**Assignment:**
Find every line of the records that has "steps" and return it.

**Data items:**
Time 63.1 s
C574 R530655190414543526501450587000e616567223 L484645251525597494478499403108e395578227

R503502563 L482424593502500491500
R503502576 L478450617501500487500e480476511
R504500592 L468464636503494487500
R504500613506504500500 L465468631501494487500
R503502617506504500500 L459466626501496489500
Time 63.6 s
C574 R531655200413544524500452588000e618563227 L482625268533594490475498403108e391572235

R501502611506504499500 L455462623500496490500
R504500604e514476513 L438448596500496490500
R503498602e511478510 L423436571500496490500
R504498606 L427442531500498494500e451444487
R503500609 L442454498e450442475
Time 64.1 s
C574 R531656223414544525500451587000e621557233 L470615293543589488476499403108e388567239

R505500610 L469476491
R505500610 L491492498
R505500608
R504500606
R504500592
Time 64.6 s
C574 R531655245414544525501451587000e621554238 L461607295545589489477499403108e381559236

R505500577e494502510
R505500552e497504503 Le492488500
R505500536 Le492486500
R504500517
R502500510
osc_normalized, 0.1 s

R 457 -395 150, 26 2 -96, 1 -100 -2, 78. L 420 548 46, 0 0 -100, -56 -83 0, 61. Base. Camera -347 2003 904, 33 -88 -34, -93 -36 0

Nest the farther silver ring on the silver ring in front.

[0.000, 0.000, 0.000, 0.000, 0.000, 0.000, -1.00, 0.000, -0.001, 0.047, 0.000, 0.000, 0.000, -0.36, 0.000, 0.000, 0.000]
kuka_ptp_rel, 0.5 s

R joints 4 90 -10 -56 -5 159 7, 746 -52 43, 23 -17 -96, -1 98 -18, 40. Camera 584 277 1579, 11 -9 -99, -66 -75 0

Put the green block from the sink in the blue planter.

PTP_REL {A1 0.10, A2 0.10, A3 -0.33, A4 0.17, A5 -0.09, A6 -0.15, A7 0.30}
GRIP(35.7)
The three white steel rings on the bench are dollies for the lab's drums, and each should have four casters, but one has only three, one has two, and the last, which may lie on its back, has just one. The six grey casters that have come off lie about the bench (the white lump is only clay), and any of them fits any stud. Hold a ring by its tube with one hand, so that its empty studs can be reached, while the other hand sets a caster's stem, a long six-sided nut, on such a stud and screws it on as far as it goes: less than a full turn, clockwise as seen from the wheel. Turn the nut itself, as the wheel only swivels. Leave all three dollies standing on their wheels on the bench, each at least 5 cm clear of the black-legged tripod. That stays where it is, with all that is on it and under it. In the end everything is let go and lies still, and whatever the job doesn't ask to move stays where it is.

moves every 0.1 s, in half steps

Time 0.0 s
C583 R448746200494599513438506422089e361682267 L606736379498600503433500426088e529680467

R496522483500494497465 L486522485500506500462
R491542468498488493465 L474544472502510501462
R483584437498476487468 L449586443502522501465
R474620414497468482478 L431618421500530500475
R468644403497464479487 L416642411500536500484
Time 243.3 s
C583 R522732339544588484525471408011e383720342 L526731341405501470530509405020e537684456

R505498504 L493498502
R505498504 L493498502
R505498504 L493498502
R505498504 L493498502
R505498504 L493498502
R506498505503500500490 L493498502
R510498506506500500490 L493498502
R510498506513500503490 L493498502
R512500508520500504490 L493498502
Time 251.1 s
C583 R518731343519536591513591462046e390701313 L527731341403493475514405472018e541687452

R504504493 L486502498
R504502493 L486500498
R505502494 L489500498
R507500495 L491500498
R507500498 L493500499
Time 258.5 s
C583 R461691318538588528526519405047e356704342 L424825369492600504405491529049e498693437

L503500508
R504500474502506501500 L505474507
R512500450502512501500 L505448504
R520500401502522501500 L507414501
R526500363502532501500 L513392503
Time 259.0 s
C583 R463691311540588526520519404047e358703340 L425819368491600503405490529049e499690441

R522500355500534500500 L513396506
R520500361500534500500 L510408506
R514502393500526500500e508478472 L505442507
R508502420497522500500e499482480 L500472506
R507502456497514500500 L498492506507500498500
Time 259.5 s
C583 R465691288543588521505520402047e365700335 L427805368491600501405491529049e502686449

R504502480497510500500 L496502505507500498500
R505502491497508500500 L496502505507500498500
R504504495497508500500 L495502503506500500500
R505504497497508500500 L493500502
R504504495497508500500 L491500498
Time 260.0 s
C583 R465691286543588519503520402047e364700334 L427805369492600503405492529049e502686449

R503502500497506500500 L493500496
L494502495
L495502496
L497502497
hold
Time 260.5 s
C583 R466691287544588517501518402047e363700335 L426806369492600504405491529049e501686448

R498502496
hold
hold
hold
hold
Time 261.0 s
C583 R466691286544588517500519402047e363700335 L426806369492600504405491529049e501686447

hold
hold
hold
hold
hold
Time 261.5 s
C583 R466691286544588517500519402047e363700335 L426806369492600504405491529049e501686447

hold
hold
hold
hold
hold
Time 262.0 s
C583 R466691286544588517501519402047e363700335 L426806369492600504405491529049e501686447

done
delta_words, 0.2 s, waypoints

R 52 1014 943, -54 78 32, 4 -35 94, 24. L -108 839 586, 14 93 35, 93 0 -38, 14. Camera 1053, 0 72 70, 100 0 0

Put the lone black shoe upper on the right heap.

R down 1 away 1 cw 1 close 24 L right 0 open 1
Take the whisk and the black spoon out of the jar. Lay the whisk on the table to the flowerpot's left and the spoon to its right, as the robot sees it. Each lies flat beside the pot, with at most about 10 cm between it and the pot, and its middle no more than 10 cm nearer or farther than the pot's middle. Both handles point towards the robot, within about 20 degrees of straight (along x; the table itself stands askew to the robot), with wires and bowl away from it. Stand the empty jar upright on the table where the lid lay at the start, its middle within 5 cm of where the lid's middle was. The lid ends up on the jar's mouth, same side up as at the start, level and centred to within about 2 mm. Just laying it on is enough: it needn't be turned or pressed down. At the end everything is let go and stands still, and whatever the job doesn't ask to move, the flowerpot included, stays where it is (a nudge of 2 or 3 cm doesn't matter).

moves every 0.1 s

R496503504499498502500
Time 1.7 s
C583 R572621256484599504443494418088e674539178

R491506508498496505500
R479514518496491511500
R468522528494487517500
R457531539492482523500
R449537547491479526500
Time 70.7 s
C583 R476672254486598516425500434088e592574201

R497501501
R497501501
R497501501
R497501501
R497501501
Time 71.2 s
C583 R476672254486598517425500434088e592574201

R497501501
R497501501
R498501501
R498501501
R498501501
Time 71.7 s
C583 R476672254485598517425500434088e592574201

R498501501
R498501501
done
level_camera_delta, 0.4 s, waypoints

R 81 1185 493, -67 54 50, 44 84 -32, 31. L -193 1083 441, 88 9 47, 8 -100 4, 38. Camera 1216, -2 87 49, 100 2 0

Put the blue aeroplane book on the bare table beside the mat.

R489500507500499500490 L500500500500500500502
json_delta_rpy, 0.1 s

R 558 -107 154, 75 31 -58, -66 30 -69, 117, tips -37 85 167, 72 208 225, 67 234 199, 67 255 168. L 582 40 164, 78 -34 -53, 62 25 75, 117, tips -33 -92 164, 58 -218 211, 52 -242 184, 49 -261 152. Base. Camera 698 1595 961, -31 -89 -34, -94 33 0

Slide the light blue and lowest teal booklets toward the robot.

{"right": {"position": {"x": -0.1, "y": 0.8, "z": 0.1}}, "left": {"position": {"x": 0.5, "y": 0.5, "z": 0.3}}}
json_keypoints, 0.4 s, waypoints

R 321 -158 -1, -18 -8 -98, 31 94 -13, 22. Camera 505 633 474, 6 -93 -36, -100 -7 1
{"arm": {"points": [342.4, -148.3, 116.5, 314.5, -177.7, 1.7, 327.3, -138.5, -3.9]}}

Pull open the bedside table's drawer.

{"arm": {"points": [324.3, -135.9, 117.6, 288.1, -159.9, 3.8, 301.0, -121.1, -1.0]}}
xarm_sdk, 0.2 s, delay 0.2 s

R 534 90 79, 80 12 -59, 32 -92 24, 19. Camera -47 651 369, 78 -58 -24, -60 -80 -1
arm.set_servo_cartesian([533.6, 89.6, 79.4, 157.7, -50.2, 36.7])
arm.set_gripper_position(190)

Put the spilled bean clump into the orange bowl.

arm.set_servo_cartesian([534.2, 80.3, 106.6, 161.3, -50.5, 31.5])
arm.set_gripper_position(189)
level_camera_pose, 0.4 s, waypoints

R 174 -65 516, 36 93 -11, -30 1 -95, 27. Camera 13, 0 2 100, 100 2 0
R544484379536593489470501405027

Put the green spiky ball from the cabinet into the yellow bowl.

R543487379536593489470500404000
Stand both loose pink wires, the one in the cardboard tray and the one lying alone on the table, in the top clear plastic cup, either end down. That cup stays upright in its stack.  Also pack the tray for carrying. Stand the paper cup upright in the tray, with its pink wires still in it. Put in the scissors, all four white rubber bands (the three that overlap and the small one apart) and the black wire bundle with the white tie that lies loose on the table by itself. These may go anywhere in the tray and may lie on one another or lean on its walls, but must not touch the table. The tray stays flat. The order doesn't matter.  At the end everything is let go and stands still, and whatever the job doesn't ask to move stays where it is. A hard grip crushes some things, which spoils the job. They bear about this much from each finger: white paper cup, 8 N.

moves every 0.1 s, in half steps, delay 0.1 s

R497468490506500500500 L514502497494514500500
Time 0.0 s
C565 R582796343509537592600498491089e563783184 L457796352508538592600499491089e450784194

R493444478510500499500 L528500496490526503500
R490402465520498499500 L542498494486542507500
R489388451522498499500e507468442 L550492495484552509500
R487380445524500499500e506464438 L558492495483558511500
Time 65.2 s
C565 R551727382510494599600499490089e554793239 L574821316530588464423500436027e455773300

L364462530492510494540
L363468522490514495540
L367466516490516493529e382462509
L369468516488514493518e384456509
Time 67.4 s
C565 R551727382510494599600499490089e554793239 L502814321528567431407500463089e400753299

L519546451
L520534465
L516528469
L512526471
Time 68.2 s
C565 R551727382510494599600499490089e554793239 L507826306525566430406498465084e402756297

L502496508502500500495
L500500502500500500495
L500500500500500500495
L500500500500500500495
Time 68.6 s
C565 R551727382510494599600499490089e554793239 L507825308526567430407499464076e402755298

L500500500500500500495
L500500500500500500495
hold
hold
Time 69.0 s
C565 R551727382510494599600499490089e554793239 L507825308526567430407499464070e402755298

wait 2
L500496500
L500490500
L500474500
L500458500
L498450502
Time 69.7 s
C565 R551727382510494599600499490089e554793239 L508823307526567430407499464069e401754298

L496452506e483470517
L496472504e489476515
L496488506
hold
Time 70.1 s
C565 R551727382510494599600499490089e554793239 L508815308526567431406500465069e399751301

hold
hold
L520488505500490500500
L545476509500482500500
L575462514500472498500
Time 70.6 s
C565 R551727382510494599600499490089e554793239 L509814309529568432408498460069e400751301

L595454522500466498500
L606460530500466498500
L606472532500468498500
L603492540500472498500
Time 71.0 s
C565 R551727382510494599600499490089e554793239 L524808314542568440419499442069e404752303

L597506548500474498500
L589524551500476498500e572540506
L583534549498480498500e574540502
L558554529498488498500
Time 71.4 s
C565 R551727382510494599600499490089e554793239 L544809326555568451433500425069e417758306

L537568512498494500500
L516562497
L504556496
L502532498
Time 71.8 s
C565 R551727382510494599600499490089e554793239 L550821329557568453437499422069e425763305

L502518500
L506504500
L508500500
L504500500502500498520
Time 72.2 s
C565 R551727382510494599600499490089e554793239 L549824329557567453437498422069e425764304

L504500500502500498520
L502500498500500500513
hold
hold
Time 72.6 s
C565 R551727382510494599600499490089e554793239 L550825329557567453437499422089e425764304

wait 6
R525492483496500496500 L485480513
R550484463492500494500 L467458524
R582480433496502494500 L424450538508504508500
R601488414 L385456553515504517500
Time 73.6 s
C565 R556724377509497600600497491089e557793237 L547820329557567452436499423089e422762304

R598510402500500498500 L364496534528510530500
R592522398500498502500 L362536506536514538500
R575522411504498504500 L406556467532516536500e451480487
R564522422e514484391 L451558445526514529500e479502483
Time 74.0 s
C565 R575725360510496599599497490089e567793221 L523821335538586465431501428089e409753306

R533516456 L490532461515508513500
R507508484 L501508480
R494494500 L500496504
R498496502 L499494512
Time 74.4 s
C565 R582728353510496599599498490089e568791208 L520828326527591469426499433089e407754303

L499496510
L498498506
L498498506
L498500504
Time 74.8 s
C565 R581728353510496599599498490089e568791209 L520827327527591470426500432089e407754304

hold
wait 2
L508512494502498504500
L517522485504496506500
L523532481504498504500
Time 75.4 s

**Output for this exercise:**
moves every 0.1 s, in half steps
moves every 0.1 s, in half steps, delay 0.1 s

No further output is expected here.